Text-self Stage
Rushdie’s Haroun and the Sea of Stories was one of my favorite novels of the semester, but so was Strapi’s The Complete Persepolis and Iweala’s Beasts of No Nation. Saying that, it was a difficult decision to decide which book to choose to write this paper on, but in the end Rushdie’s novel ended up being the winner. I leaned more towards that book because it was when the term “magical realism” was introduced, and the concept of the book is one of my favorite types. I really enjoy anything that has people from a character’s “real life” show up in their dreams, or in another “world.” I think it is because the first time I saw Wizard of Oz and Alice in Wonderland I wished that something like that would happen to me. Maybe it was the idea of escaping real life issues or just the idea of, “what characters would the people in my real life be in my other ‘realm.’” I often found myself placing these roles while I watched Wizard of Oz, sometimes my mom would be the Wicked Witch other times it was a teacher or a different family member. It is a little embarrassing to admit it but even now I find myself doing this. Sometimes when I read stories like Rushdie’s I wish that they could be true stories and not fiction. Growing up my dad was contently telling stories that I wish I could live, and I think that is another reason I was drawn to Haroun and the Sea of Stories. Like Haroun I would ask my dad “Where do these stories come from?”(Rushdie, 16) and like Rashid Khalifia my dad would reply with silly answers. I learned to appreciate the stories that my dad would tell, but still to this day I wonder how he came up with them.

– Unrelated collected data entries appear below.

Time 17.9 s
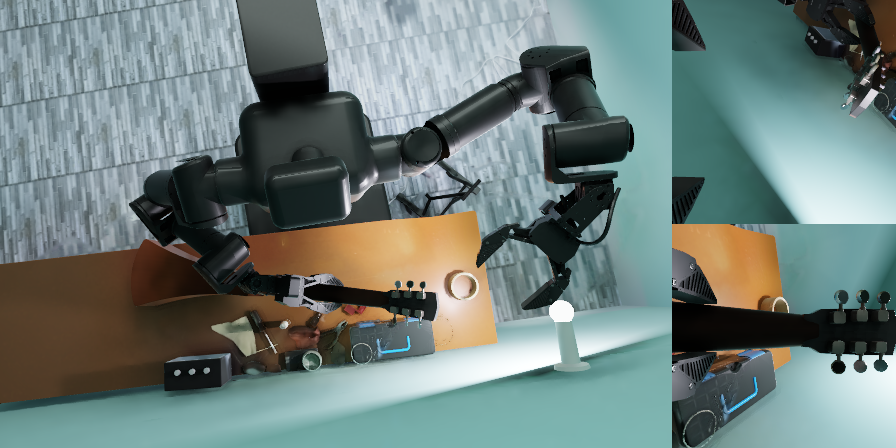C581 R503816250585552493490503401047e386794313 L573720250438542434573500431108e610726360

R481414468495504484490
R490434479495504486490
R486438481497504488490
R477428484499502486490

The pages that I chose to focus on were pages forty-seven to fifty and pages sixty-three to sixty-eight. Pages forty-seven to fifty are when Haroun and Rashid Khalifa are on Dull Lake with Snotty Buttoo, and Haroun is realizing that his father’s “Tale of Moody Land” might actually be true. To test his theory he tells everyone to “…just stop talking. Not a word” (Rushdie, 49), and right away the lake settles down. The end of this section has one of my favorite quotes from the book, which is one of the reason why I selected these pages, “He knew what he knew: that the real world was full of magic, so magical worlds could easily be real” (Rushdie, 50). I like this quote because it reminds me of the idea “not to take life so seriously,” which a lot of people do in the busy world that we live in. It reminds the reader to take a second to reflect on the good things in their life, and worry about the serious things. I think that is an important thing to remember, because anything can happen in a matter of seconds. This is something Haroun learns in the next section of pages that I selected. Pages sixty-three to sixty-eight are right after Haroun meets the Water Genie and steals his “Disconnector.” The Water Genie tells Haroun to pick an ‘any bird’ to travel to see the Walrus. One second Haroun is sleeping and the next he is flying through the air to a world he never thought was real. This section also has a quote that stuck out while I was reading, “Believe in your own eyes and you’ll get into a lot of trouble, hot water, a mess” (Rushdie, 63). I like this idea it reminds me of “thinking outside the box.” Many people want everything done for them or the easy route, but that is not what life is about. That is one of the many lessons that a reader can learn from Rushdie’s novel.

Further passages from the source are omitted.